No country has actually done that. Even the Netherlands, the Mecca of
marijuana aficionados, operates on a system best described as
schizophrenic pragmatism. Amsterdam's "coffee shops" are allowed to
have 500 grammes of marijuana on the premises and sell no more than 5
grammes per person to people over 18. The runners who re-supply the
shops routinely carry more than the legal quantity and violate the
law. So do importers.
While the failure of the drug war and the prohibitionist ideology that
drives it have been analysed in great detail in scores of sober
assessments by academics and government commissions, there have been
few studies of the "how to" of legalization. What, for example, would
happen to the criminal mafias that are now running a violent illicit
business with a turnover estimated at more than $300 billion a year?
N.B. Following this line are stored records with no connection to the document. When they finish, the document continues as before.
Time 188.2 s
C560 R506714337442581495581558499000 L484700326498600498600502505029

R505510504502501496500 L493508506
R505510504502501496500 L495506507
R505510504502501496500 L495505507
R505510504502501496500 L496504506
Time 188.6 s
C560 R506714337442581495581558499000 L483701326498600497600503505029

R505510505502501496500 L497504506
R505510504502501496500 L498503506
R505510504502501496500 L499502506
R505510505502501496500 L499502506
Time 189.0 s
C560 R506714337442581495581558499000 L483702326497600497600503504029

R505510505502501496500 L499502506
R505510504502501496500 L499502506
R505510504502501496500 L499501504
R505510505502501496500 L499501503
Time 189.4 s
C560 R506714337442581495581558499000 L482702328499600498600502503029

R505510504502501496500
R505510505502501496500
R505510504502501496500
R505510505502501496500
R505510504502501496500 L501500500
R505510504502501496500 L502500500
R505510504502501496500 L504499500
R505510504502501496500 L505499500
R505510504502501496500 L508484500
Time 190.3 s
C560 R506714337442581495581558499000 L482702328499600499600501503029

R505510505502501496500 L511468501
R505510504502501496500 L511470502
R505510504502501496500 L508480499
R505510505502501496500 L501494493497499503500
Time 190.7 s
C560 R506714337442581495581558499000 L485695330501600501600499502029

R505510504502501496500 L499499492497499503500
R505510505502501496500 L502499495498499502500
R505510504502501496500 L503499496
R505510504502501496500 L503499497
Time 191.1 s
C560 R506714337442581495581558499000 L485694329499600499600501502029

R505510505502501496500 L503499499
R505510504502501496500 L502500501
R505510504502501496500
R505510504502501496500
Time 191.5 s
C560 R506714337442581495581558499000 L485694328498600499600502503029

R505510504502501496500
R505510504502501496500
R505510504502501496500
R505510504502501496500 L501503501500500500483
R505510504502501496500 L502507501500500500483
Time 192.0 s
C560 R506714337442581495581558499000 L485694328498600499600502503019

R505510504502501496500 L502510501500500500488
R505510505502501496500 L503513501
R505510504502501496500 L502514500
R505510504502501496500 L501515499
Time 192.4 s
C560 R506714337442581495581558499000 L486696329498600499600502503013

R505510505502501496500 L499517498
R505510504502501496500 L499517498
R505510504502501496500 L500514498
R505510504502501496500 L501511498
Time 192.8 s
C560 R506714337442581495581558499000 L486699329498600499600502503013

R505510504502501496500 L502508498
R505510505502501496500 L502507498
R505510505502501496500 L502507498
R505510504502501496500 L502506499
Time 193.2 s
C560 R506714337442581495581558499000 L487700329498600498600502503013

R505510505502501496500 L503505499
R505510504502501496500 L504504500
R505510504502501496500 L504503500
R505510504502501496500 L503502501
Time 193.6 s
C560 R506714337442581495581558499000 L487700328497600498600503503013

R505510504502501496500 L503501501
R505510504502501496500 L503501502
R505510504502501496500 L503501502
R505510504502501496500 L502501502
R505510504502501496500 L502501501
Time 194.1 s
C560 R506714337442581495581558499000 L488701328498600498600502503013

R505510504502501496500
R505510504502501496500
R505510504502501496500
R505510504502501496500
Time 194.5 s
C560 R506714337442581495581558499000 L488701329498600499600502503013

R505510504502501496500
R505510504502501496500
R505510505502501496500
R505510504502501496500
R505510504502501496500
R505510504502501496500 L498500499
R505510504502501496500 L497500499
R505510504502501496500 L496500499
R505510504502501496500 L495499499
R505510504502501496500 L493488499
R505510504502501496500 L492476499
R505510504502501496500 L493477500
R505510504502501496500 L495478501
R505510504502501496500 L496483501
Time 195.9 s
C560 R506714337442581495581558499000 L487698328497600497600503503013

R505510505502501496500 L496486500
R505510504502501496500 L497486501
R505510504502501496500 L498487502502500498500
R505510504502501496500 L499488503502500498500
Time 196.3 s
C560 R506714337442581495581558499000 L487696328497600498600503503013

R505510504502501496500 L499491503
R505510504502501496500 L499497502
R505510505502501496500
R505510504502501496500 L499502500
Some drug traffickers would switch to other criminal activities and it
is realistic to expect increases in such areas as cyber crime and
extortion, according to Steve Rolles, Head of Research of the
Transform Drug Policy Foundation, a British think tank. "But the big
picture will undoubtedly show a significant net fall in overall
criminal activity in the longer term," he said in an interview.
"Getting rid of illegal drug markets is about reducing opportunities
for crime."
Rolles is author of the optimistically titled "After the war on drugs:
Blueprint for Regulation," a book scheduled for publication in
November and meant to kickstart a debate on what he sees as something
of a blank slate the specifics of regulation for currently illegal
drugs.
On a global scale, nothing much can happen unless there are changes in
the world's largest and most lucrative market for drugs, the United
States. If they happen, they won't happen fast. "I see this as a
multi-generational effort, with incremental changes," said Nadelmann,
who has been involved in drug policy since he taught at Princeton
University in the late 1980s. "But for the first time, I feel I have
the wind in my back and not in my face."